12、 Process address space (PMAP; vdso; MMAP)

One 、 Process address space
char* p You can talk to intptr_t Interconversion
1、 Can point to any address
2、 Legal address （ Readable or writable ）
    （1） Code （main, %rip From here, the instructions to be executed ）, read-only
    （2） data （static,int x）, Reading and writing
    （3） Stack （int y）, Reading and writing
    （4） Run time memory allocation , Reading and writing
    （5） Dynamic link library
3、 Illegal address
    （1）NULL, Lead to segmentation fault 
Two 、 View the process address space
pmap(1) report memory of a precess
How to view the address space of a process
1、 The smallest Hello world （ static state / Dynamic links ）
    （1） Address space of the process ： Several consecutive “ paragraph ”
    （2）“ paragraph ” Of memory can be accessed
    （3） Not in segment / A memory access violation triggers SIGSEGV
            gdb You can access... Beyond your authority , But you can't access addresses that don't exist
3、 ... and 、 The operating system provides a mechanism to view the process address space
RTFM：/proc/[pid]/maps (man 5 proc)
1、 Each segment in the process address space
    （1) Address （ Range ） And authority （rwxsp）
    （2） Corresponding file ：offset,dev,inode,pathname
2、 and readelf The information in the verifies each other

Four 、 Address space of the process

Address space of the process = There are several consecutive in memory “ paragraph ”
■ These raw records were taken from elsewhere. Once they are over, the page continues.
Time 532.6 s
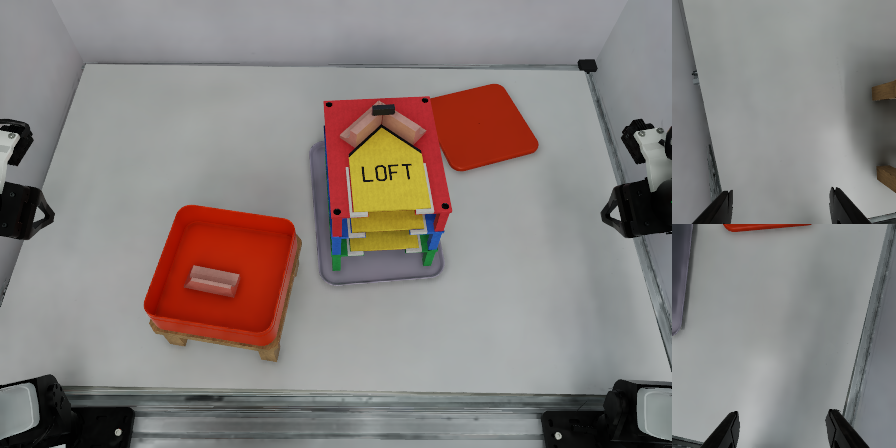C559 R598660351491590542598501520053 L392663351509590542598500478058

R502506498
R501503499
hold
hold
1、 Each segment is accessible （ read / Write / perform ） Of memory

        （1） May map to a file and / Or shared between processes

System call to manage the process address space

// mapping 
void *mmap(void* addr, size_t length, int port, int flag, int fd, off_t offset);
// Unmap 
void munmap(void,* addr, size_t length);
// Modify mapping permissions 
int mprotect(void,* addr, size_t length, int port);

2、RTFM： The state increases / Delete / Modify an accessible memory

5、 ... and 、 Address space isolation

Every *ptr Only this process can be accessed （ State machine ） Of memory

1、 Unless mmap According to specified 、 Map shared file or shared memory multithreading

2、 It realizes the most important functions of the operating system ： Isolation between processes

6、 ... and 、 Modifier

1、 Modifier

        （1） adopt open ”/proc/pid/mem“

         Facilitate a value in memory , According to the modified value , You can lock the address space ; By modifying the value of the address , Implement modification .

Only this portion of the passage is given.